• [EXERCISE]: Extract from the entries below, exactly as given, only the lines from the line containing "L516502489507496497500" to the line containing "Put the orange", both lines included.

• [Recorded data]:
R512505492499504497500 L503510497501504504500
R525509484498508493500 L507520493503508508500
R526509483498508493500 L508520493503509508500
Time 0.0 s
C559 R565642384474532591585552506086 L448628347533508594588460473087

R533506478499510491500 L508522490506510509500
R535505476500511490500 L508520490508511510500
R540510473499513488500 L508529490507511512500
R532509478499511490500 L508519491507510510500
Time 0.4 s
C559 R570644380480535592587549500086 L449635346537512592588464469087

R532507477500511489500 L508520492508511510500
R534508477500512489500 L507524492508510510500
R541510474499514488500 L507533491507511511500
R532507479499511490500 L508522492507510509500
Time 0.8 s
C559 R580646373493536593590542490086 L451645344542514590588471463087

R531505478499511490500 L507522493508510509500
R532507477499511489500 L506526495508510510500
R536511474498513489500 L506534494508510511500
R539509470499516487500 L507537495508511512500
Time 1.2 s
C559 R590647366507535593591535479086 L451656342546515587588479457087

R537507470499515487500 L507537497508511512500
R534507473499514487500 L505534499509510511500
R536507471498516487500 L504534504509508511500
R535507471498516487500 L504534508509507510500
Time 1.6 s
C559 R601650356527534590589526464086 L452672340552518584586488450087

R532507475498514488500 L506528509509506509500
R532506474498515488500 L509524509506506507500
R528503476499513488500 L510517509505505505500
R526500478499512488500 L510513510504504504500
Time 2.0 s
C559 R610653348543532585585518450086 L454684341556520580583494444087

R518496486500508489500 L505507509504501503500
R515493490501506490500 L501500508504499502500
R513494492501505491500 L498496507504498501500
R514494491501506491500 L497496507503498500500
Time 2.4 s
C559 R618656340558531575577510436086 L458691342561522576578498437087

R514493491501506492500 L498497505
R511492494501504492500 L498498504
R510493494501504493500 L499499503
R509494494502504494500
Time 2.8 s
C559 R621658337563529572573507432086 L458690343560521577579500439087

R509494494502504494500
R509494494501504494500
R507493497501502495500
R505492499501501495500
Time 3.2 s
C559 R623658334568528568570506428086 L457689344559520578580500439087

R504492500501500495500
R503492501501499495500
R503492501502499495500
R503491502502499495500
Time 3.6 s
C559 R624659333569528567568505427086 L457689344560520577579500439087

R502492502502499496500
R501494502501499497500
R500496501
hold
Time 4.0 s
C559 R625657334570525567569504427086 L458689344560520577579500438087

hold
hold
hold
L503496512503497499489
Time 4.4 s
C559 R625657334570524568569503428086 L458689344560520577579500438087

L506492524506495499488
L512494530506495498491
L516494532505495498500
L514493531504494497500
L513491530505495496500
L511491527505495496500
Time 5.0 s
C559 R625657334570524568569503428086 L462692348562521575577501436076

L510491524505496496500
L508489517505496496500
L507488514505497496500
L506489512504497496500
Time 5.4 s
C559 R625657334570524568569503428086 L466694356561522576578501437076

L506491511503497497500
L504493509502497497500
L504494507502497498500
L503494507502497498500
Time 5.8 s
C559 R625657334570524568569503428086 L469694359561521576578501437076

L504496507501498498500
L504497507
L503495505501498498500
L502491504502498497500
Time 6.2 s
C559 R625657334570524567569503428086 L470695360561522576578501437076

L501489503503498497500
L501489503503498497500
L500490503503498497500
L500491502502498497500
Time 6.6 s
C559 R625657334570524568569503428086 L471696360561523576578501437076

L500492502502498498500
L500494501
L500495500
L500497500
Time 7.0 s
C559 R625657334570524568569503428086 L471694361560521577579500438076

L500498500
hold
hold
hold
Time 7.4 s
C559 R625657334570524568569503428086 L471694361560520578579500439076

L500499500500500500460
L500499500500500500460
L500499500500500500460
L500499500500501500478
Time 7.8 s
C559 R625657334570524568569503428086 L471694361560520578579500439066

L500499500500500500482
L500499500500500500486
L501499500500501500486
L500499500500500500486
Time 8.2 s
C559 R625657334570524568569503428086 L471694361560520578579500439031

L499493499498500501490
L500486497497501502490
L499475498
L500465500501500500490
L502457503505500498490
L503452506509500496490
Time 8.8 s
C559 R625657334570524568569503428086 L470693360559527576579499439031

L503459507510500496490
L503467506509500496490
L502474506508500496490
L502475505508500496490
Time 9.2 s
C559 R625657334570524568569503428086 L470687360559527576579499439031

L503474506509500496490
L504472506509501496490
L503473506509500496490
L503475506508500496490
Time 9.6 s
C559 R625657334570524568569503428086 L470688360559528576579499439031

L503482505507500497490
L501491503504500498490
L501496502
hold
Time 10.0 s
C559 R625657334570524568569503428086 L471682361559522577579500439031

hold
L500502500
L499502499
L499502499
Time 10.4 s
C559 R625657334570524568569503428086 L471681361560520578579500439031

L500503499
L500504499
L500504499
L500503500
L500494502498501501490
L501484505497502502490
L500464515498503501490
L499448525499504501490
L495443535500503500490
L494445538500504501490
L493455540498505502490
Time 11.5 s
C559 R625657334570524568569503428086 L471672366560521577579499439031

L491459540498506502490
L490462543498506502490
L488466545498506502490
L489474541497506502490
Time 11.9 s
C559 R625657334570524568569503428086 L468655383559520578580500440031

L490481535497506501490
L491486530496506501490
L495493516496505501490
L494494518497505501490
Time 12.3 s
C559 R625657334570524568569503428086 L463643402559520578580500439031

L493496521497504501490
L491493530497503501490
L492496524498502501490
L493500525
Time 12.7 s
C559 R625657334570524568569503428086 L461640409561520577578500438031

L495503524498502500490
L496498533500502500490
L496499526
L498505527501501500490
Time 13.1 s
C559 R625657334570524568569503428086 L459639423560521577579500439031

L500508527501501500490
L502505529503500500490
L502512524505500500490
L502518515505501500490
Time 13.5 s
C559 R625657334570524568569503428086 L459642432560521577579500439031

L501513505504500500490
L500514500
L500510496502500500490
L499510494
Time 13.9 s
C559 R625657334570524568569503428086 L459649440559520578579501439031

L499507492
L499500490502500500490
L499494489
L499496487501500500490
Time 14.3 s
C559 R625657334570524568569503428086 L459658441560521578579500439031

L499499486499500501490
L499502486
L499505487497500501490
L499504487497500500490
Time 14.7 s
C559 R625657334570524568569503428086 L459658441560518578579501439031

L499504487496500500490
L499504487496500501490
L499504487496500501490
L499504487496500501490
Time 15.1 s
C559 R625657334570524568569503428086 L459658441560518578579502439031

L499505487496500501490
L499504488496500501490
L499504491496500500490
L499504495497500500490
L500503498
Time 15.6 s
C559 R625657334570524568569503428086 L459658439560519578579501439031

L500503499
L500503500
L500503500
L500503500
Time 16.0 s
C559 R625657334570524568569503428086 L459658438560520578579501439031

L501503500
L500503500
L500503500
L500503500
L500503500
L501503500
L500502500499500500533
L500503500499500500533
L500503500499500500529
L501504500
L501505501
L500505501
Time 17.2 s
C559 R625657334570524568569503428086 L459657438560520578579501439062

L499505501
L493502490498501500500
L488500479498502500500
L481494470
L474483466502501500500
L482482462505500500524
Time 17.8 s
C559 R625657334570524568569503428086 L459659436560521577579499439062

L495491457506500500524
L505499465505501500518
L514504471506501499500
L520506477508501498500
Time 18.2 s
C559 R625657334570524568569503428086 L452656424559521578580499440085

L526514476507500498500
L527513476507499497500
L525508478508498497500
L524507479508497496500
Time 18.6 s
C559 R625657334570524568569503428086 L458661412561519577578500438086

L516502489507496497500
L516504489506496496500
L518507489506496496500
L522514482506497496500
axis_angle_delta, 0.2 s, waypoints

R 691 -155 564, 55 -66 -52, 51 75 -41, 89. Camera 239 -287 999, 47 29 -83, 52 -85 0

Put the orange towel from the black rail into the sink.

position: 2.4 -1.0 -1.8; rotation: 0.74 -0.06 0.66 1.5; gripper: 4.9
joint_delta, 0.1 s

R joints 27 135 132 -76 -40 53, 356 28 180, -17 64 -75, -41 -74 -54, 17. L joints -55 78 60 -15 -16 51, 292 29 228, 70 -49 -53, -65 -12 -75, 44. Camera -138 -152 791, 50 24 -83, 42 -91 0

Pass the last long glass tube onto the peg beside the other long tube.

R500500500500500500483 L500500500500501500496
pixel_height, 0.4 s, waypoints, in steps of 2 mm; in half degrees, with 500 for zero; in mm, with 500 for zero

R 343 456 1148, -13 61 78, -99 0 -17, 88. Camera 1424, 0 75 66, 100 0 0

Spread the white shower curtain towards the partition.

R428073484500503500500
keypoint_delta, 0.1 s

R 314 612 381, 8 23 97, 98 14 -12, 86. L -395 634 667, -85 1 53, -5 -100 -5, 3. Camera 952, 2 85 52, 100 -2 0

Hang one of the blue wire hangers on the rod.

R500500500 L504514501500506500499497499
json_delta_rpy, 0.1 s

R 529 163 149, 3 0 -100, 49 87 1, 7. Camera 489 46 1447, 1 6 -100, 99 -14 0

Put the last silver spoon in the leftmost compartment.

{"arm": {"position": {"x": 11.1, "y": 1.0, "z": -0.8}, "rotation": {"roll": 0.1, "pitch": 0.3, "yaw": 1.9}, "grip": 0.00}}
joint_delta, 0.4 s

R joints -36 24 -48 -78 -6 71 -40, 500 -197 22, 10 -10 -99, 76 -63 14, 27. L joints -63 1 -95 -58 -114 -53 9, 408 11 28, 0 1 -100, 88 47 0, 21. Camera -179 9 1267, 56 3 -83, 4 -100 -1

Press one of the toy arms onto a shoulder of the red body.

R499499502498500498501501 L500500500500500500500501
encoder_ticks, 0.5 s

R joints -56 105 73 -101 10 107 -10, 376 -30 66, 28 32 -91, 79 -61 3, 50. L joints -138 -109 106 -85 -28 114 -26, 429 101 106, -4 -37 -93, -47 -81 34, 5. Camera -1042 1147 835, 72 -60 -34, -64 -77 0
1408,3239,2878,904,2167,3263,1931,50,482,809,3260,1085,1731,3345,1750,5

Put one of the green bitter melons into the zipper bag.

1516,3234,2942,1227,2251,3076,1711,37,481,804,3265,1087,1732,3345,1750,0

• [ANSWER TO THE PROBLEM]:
L516502489507496497500
L516504489506496496500
L518507489506496496500
L522514482506497496500
axis_angle_delta, 0.2 s, waypoints

R 691 -155 564, 55 -66 -52, 51 75 -41, 89. Camera 239 -287 999, 47 29 -83, 52 -85 0

Put the orange towel from the black rail into the sink.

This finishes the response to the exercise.